Other pizzas at the pub push the limits of topping combinations with interesting and generally successful results. The Date Me pie isn’t about romance or obsolescence, but instead about the tiny fruit grown in arid regions, including Arizona. Minced dates provide a sweet note balanced by the saltiness of prosciutto and the creaminess of ricotta cheese. The Seoul Fire takes its cues from Korean cuisine, with pulled chicken, fiery kimchi, sliced scallions, fresh cilantro, and sesame seeds all blending astonishingly well with a mellowing layer of mozzarella cheese.
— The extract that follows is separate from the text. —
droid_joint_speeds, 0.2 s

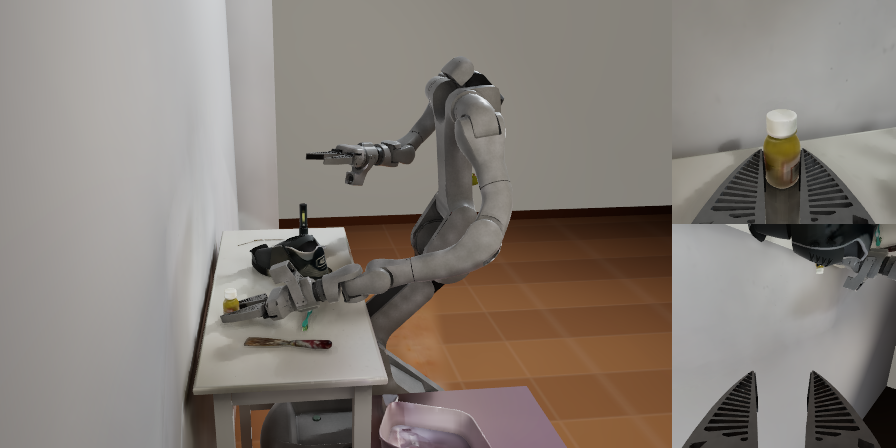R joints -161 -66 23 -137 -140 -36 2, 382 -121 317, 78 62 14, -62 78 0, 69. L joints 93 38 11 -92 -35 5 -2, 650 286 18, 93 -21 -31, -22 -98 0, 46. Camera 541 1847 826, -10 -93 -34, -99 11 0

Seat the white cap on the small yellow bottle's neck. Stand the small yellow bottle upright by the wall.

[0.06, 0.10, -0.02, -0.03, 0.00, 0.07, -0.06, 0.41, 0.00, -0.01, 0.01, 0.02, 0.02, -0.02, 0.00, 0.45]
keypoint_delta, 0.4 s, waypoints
Speaking of cheese, Pizza People Pub has an entire section of its menu devoted to mac-and-cheese. Everything starts with a base of elbow macaroni baked in a slightly sharp sauce of melted cheese with a charred, crisp layer on top. From there, 10 different flavors add ingredients such as mushrooms, sun-dried tomatoes, or smoked paprika. With any of these, an protein component such as chicken or bacon can be incorporated for a few dollars more. The serving is eight ounces with a “Mac Mini” (Don’t tell Apple.) and 20 ounces with a “Biggie Mac.”
A half dozen sandwiches follow a similar approach: a thematic assortment of ingredients in a brioche bun with a choice of a hamburger, shredded chicken, or a black bean patty.The Encanto combines feta with red bell peppers and spinach. The Ro Ro relies on a pesto with mozzarella, eggplant, and arugula. These sandwiches have lot going on, but for a simpler alternative, the basic pub sandwich with just pickles, lettuce, onions, and tomato will do. All of these come with a light slaw, but try the spud fingers, roasted fingerling potatoes, as a substitute sometime.
The lightest entrees on the menu are the salads, which offer the same variety as the pizzas, mac-and-cheese, and sandwiches. The MB Chop has both Mediterranean and Southwestern influences in its mix of black beans, corn, romaine, parmesan, and ranch dressing. The Red, White, & Blue and the Willo Grove both feature fruit with as much emphasis on tart flavor as sweet. For something really sugary, the half-baked chocolate cookie with ice cream is usually available. Other desserts have included peach bread pudding and raspberry mini-cheesecakes.
Of course, any place calling itself a pub should have a good drink selection. Draft beers include a versatile house brew that is a rebranded version of O’Dell’s 5 Barrel Pale Ale, and signature cocktails include the Pizza-Pub-Tini, a dirty martini with pepperoncini juice spicing up the vodka and pizza toppings on a skewer. Those drinks have never been served out of any food truck, adding to the value added by a fixed location. The Pizza People truck is still making the rounds, but riding the train to its companion pub is now another way to bring pizza and people together.
6/26/2015 Update: Since the publication of this review, a bike rack has been added outside the entrance to Pizza People Pub. Regrettably, the Seoul Fire pizza is no longer on the menu.